The utility measures used to assess how acceptable these disclosure control measures will be to data users (Shlomo et al.), are themselves very simplistic and do not offer very tight bounds on possible errors but I will leave this matter for the statisticians to blog about.

To make the problem worse, this time the ONS, is seriously thinking of allowing data users to submit their own queries to the database of statistics. The queries are not likely to be full SQL any time soon, but tables on 3 categories (called cubes) are likely to be allowed. This leaves wide open quite a range of attacks in the literature on inference in statistical databases.

At this point there is absolutely no evidence that the disclosure control scheme is actually secure, which in security engineering means that it is probably not.

How did we get to this situation?

It seems the bulk of the work on disclosure control has been done by the ONS, in conjunction with researchers from the University of Southampton. None of the authors of any of the evaluations has a substancial research experience in privacy technology or theoretical computer security that deals with these privacy matters in a systematic way.
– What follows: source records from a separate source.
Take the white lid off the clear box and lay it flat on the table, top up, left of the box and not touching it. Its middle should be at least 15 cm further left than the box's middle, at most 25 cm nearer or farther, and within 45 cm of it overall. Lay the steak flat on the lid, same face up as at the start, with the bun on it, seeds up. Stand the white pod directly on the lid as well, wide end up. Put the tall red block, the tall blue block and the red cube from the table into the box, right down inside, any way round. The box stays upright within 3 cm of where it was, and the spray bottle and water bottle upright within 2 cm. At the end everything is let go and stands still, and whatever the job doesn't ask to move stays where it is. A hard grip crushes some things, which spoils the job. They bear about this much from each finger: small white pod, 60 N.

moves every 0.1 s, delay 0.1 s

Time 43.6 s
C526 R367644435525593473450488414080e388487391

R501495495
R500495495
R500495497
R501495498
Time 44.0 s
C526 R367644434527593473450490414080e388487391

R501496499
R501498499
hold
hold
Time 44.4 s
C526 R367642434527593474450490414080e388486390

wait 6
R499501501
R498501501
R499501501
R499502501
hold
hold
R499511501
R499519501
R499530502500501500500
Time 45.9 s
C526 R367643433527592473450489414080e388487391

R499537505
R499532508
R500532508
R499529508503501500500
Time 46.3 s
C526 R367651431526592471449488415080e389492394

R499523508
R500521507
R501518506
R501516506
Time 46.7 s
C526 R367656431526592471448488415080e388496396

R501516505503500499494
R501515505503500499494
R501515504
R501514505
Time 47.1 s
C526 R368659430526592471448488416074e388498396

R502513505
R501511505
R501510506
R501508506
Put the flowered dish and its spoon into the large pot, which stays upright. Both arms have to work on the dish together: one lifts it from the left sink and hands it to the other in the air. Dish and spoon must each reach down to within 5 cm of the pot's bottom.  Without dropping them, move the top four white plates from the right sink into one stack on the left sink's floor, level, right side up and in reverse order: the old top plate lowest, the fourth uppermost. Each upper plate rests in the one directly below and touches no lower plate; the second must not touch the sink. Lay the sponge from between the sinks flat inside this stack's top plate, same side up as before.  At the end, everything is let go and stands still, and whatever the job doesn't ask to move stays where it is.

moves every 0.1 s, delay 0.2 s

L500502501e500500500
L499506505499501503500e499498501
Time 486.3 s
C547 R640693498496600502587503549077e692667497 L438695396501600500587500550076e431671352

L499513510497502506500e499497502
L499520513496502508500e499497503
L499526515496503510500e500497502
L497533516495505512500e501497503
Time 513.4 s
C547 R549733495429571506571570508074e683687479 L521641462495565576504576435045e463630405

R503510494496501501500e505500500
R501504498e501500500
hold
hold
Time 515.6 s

What is revealing is the fact that the most relevant related work is never mentioned. It includes:

  • The work of Denning on trackersand inference in statistical databases (1980). Instead the archaic term “differencing” is used.
  • The work of Sweeney and Samarati on linkage attacks and k-anonymity (1997).
  • The work of Dwork on Differential Privacy (2007), which is the most current and strongest definition of privacy for statistical databases.

These works show repeatedly that ad-hoc inference control measures, that only aim to suppress a handful of known and obvious attacks, are systematically bypassed.

Dwork in her work on Differential Privacy (that won the 2009 year’s PET Award) provides clear arguments on why simpler ad-hoc techniques cannot provide the same guarantee of privacy: their results can be aggregated with side information known to the adversary to facilitate inference. Differential privacy on the other hand guarantees that the results of a query to the database, or published table, reveals no more information when composed with other such queries or any side information. 

This is a hot topic in research today, and all the details may not be ready for a census in 2 years time. This does not justify the ONS’s ignorance of this field.